Theoretical Calculations of Infrared Bands of CH₃⁺ and CH₅⁺

Existing theoretical calculations predict that infrared spectra of the two most fundamental reactive carbo-ions, methyl cation $CH{_3}^+$ with $D_{3h}$ symmetry and protonated methyl cation $CH{_5}^+$ with $C_s(I)$, $C_s(II)$, and $C_{2v}$ symmetries, appear together in the 7-${\mu}m$ region corresponding to the C-H bending modes. Vibrational band profiles of $CH{_3}^+$ and $CH{_5}^+$ have been compared by ab initio calculation methods that use the basis sets of MP2/aug-cc-pVTZ and CCSD(T)/cc-pVTZ. Our results indicate that the bands of rotation-vibration transitions of $CH{_3}^+$ and $CH{_5}^+$ should overlap not only in the 3-${\mu}m$ region corresponding to the C-H stretching modes but also in the 7-${\mu}m$ region corresponding to the C-H bending modes.
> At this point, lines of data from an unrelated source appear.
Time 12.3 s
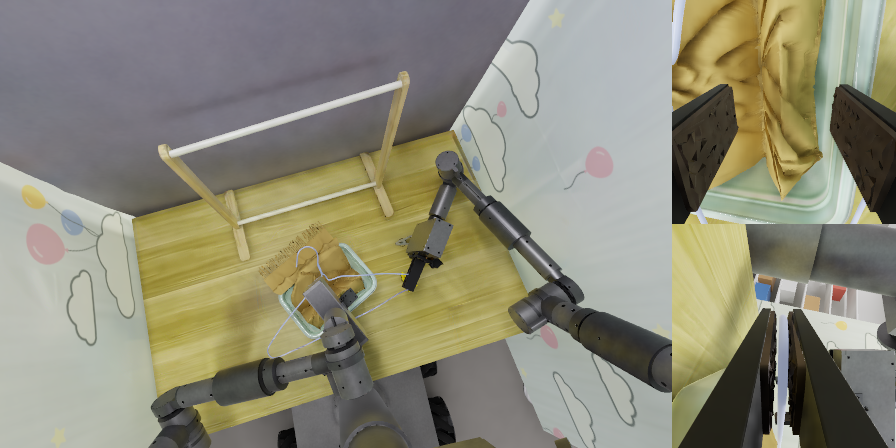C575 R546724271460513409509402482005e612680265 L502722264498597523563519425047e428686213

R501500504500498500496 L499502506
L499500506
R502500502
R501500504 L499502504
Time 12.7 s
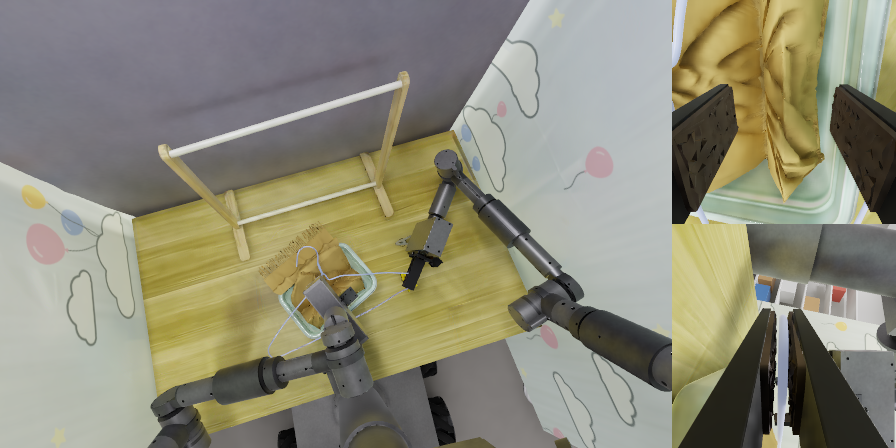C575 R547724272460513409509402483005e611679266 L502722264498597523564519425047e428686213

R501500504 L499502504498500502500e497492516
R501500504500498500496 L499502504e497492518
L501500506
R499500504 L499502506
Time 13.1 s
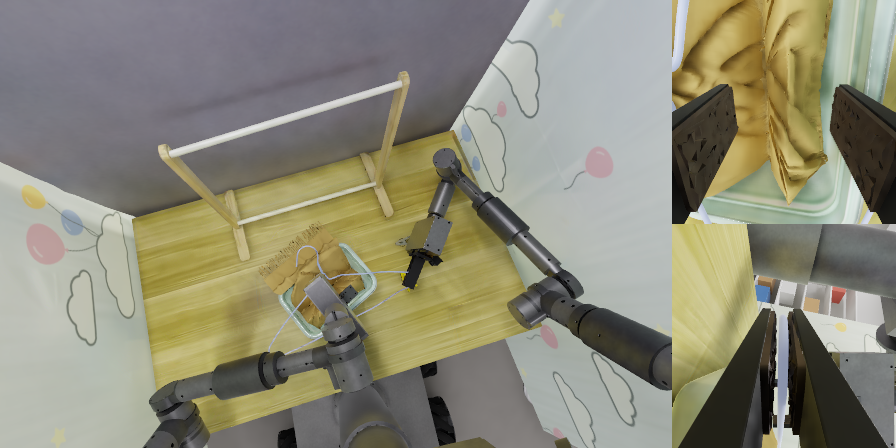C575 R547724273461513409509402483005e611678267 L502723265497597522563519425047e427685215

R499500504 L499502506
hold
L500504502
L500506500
Five band intensities of $CH{_5}^+$ among fifteen vibrational transitions between 6 and 8 ${\mu}m$ region are stronger than those of the ${\nu}_2$ and ${\nu}_4$ bands in $CH{_3}^+$. Ultimate near degeneracy of the two bending vibrations ${\nu}_2$ and ${\nu}_4$ of $CH{_3}^+$along with the stronger intensities of $CH{_5}^+$ in the three hydrogen scrambling structures may cause extreme complications in the analysis of the high-resolution carbo-ion spectra in the 7-${\mu}m$ region.